Insurance has fast become a millstone around the necks of on-demand drivers who want insurance to match the digital experience of subscribing to a driving job, without having to pay a premium or manage the complexities of coverage. Some commercial auto insurance policies can cost upward of $10K annually which is a huge chunk from a driver’s income, especially if they are driving to already make up for an income shortfall.

The insurance industry owes on-demand drivers fair, accessible policies, and this is where embedded insurance plays a significant role.


Embedded Insurance: Revolutionizing On-Demand Driving

Embedded insurance offers an immediate solution. While it has become a popular concept for consumers who now often tag on protection at the point of purchase for items like concert tickets, travel, health and car hire, the auto insurance industry is just starting to realize the benefits of embedded insurance. By purchasing insurance products and making claims via apps linked to on-demand platforms like Uber and Amazon, drivers can expect a seamless, frictionless experience which quickly matches them to the appropriate coverage for the type of work they do (transportation or courier), factoring in a myriad of data points including duration and location.

Effectively, embedding insurance eliminates the need for drivers to go through additional manual steps or fill out complex forms to obtain auto insurance, as all the data is collated from the platform or app. Platforms offer insurers a direct link to the driver meaning sharing of alternative data allowing for better underwriting, leading to better loss ratio and competitively priced insurance products.
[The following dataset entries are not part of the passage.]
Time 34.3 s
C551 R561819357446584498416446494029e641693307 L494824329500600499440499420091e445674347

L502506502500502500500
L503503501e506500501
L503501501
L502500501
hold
Drivers are not only matched to appropriate insurance, but also covered for risks they didn’t realize they needed. As a result, drivers can simply ‘tap and drive’ with the confidence that they are comprehensively protected at the right price. The outcome is drivers getting more suitable products; platforms having happier, more content drivers; and insurers getting better underwriting results; making it a win-win-win for all three: the platform, the driver and the insurer.
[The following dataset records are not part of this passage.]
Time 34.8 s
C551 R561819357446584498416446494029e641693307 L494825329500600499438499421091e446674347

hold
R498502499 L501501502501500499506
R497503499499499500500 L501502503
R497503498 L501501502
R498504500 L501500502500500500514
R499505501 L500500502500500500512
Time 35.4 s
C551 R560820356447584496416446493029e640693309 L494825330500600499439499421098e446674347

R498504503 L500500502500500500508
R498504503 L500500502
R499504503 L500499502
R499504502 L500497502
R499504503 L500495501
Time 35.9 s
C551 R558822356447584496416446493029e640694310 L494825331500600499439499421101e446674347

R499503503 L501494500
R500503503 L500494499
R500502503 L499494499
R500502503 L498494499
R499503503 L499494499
Underwriting the Two Ps: Price and Protection

Embedded insurance can make a huge difference to the financial wellbeing of on-demand drivers as insurers can develop fair pricing products for each individual based on a wealth of information.
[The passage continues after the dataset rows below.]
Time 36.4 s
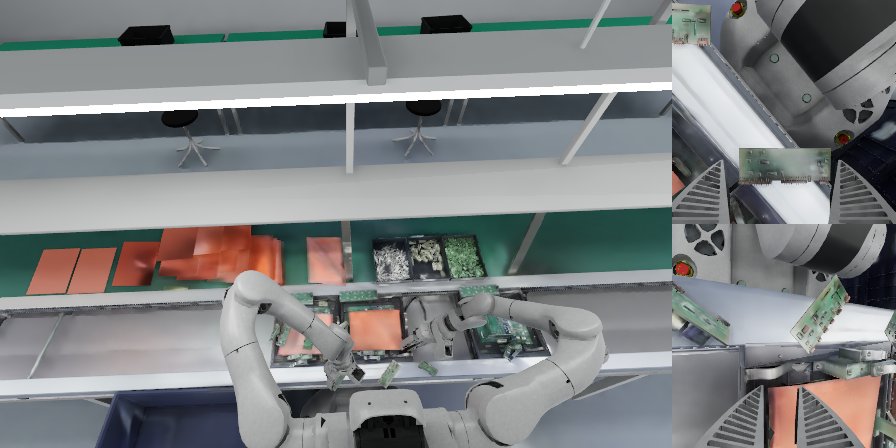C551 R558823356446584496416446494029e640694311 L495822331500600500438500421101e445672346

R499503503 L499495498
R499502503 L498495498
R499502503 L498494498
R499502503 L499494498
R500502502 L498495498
Underwriting plays a significant role in providing a fair policy for the on-demand worker, especially with drivers switching between types of work, such as from livery to courier. Furthermore, technology, dynamic pricing and deep understanding of insurance loss ratios are factored into the algorithms, which can crunch quickly through other data points to offer personalized insurance products for individual drivers.

Data from the platform (such delivery or trip data)), from claims and other proprietary datasets relevant to the on-demand worker such as speed, incidents, driving ability and safety, ensures that coverage is comprehensive and adaptable to the type of work the on-demand driver chooses to do. Embedded insurance offers on-demand auto insurers the opportunity to leverage all this data and mitigate any risk of alienating a huge workforce that has chosen flexibility and financial control over traditional working patterns.

On-demand drivers are leading the charge of the on-demand economy and through the convenience of embedded insurance solutions, their hearts and minds can be captured and the industry transformed.

Embedded insurance produces a symbiotic relationship between the on-demand driver, the insurer and the platform: each benefits from the involvement of the others, ultimately developing deeply personalized underwriting coupled with accurate pricing models that lead to an amazing customer experience that fosters loyalty.  Auto insurance now has the opportunity to revolutionize itself for the on-demand economy.